Cada año por estas fechas hago un corto peregrinaje hasta el Madrid de
los Austrias para comer calçots,
nombre catalán con el que se denomina a una variedad de la cebolla, la conocida como cebolla tardía de Lérida, por más que
hoy en día, salvo en el ámbito rural catalán, estos parientes de la lacrimógena cebolla se produzcan masivamente en Toledo.
La pendenciera cebolla, que forma equipo con el catalanizado calçot, el aristocrático
echalote, el suave puerro, el herbáceo cebollino, la intensa cebolleta y el ajo
puro y duro, es una más, aunque señera, entre las 500 especies pertenecientes
al género Allium. La cebolla es Allium cepa, una planta que, como
bien saben en Olmeda de las Fuentes, antes Olmeda de las Cebollas, ya conocía
Alejandro Magno y que los israelíes comieron durante su cautiverio en Egipto. Tan
encantados estaban con sus cebollas que montaron la primera manifestación
conocida contra un caudillo:
[…] Y el populacho que estaba entre ellos tenía un deseo insaciable; y también los hijos de Israel volvieron a llorar, y dijeron: ¿Quién nos dará carne para comer? Nos acordamos del pescado que comíamos gratis en Egipto, de los pepinos, de los melones, los puerros, las cebollas y los ajos; pero ahora no tenemos apetito. Nada hay para nuestros ojos excepto este maná. (Números 11:5).

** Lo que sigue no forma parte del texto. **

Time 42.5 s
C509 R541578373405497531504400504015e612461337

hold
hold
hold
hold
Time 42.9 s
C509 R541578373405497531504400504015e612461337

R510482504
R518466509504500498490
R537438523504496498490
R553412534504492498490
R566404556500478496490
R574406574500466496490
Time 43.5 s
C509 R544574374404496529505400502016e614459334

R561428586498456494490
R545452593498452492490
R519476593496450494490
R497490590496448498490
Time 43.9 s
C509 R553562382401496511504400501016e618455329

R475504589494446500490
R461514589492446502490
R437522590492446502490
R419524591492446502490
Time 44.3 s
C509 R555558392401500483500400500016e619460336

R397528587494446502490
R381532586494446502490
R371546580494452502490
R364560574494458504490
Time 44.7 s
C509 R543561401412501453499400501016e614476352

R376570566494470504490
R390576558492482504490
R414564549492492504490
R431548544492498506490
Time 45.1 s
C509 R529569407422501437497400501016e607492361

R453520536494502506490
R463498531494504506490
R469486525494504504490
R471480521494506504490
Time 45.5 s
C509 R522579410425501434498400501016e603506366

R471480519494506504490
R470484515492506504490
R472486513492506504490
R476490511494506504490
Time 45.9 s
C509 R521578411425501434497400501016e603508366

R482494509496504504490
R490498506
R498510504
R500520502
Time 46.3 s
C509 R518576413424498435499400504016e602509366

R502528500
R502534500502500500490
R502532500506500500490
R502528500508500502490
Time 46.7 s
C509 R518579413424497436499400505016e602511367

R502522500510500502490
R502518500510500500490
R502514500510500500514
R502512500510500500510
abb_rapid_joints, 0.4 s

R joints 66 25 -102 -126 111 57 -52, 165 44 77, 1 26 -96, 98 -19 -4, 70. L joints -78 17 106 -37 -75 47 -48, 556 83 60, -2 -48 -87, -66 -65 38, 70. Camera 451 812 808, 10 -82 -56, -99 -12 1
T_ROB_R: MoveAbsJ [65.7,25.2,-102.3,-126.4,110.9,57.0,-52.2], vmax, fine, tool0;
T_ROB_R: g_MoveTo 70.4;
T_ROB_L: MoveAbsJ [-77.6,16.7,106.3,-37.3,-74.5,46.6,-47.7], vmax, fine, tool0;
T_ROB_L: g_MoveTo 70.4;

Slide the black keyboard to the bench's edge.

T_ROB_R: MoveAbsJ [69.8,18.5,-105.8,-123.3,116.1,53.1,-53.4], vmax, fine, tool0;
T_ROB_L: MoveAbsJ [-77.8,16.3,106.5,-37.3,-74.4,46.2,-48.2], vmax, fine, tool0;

Uno no estaba allí por razones obvias, pero imagina el aliento de los desalentados
caminantes alimentados base de puerros, ajos y cebollas. La queja no era
infundada, porque, aunque no comieran chuletones, las viandas les salían
gratis. Y es que según el historiador griego Herodoto, las cebollas eran
consideradas una fuente tan importante de energía y resistencia que los
faraones egipcios gastaban nueve toneladas de oro, una fortuna, en
cebollas para alimentar a los esclavos y trabajadores, muchos de ellos
israelitas, que construían las pirámides. Vaya usted a saber si los judíos
adquirieron el hábito de encebollarse mientras vivieron en Egipto o si ya lo traían
de serie, pero salvo que uno sea un descreído que no confíe en la bíblica
palabra de Dios, inconfeso autor de las Sagradas Escrituras, lo cierto es que los
judíos añoraban la rústica y sanchopancesca cebolla cuando vagaban con Moisés en el desierto.
Además, comer maná, que es un insípido y áspero liquen según algunos
eruditos, o la resina de los tarayes, según otros, no es plato de buen gusto. Claro
que algunos etnomicólogos, que no dan puntada sin hilo, abundan en la idea de
que el reputado maná era un hongo alucinógeno, Psilocybe cubensis, que, alimentar, lo que se dice alimentar, no
alimentaba, pero los hubiera puesto como motos. La micológica versión no cuela,
pues quién iba a ser el guapo que reclamara pepinos, puerros, ajos y cebollas cargado de LSD hasta
arriba. Apelo en apoyo de mi incredulidad micológica a la ciencia, pues los más
reputados biogeógrafos han demostrado que en Oriente Medio nunca hubo Psilocybe cubensis ni nada que se le pareciera.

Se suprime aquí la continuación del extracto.